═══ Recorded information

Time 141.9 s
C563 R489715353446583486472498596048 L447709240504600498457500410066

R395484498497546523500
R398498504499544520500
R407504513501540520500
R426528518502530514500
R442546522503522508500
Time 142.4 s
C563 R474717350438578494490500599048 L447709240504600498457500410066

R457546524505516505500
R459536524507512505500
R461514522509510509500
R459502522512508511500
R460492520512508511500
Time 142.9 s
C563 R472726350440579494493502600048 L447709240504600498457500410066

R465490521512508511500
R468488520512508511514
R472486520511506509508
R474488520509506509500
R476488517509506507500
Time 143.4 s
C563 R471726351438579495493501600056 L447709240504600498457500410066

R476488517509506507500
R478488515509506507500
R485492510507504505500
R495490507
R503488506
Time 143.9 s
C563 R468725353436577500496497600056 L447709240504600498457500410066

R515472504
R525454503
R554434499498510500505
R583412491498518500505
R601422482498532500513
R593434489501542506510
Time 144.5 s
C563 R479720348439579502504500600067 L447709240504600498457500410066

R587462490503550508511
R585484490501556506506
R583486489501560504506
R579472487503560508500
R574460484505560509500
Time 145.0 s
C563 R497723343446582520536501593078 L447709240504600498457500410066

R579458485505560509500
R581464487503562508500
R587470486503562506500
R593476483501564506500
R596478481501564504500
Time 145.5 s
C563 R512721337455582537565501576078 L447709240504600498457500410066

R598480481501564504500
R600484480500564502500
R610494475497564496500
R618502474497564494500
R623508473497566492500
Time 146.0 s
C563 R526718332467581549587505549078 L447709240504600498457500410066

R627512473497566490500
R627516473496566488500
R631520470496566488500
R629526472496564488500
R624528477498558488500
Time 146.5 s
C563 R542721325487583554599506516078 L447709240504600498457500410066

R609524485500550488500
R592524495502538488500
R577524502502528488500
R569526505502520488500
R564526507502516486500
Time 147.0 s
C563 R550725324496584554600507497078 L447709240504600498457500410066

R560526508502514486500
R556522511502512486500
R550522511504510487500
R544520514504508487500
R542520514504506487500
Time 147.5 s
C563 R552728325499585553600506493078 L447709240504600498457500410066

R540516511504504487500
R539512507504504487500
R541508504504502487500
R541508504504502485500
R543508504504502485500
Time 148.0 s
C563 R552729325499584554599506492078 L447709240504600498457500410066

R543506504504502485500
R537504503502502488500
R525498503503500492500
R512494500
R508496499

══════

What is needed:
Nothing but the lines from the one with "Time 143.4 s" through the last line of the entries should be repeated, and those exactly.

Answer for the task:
Time 143.4 s
C563 R471726351438579495493501600056 L447709240504600498457500410066

R476488517509506507500
R478488515509506507500
R485492510507504505500
R495490507
R503488506
Time 143.9 s
C563 R468725353436577500496497600056 L447709240504600498457500410066

R515472504
R525454503
R554434499498510500505
R583412491498518500505
R601422482498532500513
R593434489501542506510
Time 144.5 s
C563 R479720348439579502504500600067 L447709240504600498457500410066

R587462490503550508511
R585484490501556506506
R583486489501560504506
R579472487503560508500
R574460484505560509500
Time 145.0 s
C563 R497723343446582520536501593078 L447709240504600498457500410066

R579458485505560509500
R581464487503562508500
R587470486503562506500
R593476483501564506500
R596478481501564504500
Time 145.5 s
C563 R512721337455582537565501576078 L447709240504600498457500410066

R598480481501564504500
R600484480500564502500
R610494475497564496500
R618502474497564494500
R623508473497566492500
Time 146.0 s
C563 R526718332467581549587505549078 L447709240504600498457500410066

R627512473497566490500
R627516473496566488500
R631520470496566488500
R629526472496564488500
R624528477498558488500
Time 146.5 s
C563 R542721325487583554599506516078 L447709240504600498457500410066

R609524485500550488500
R592524495502538488500
R577524502502528488500
R569526505502520488500
R564526507502516486500
Time 147.0 s
C563 R550725324496584554600507497078 L447709240504600498457500410066

R560526508502514486500
R556522511502512486500
R550522511504510487500
R544520514504508487500
R542520514504506487500
Time 147.5 s
C563 R552728325499585553600506493078 L447709240504600498457500410066

R540516511504504487500
R539512507504504487500
R541508504504502487500
R541508504504502485500
R543508504504502485500
Time 148.0 s
C563 R552729325499584554599506492078 L447709240504600498457500410066

R543506504504502485500
R537504503502502488500
R525498503503500492500
R512494500
R508496499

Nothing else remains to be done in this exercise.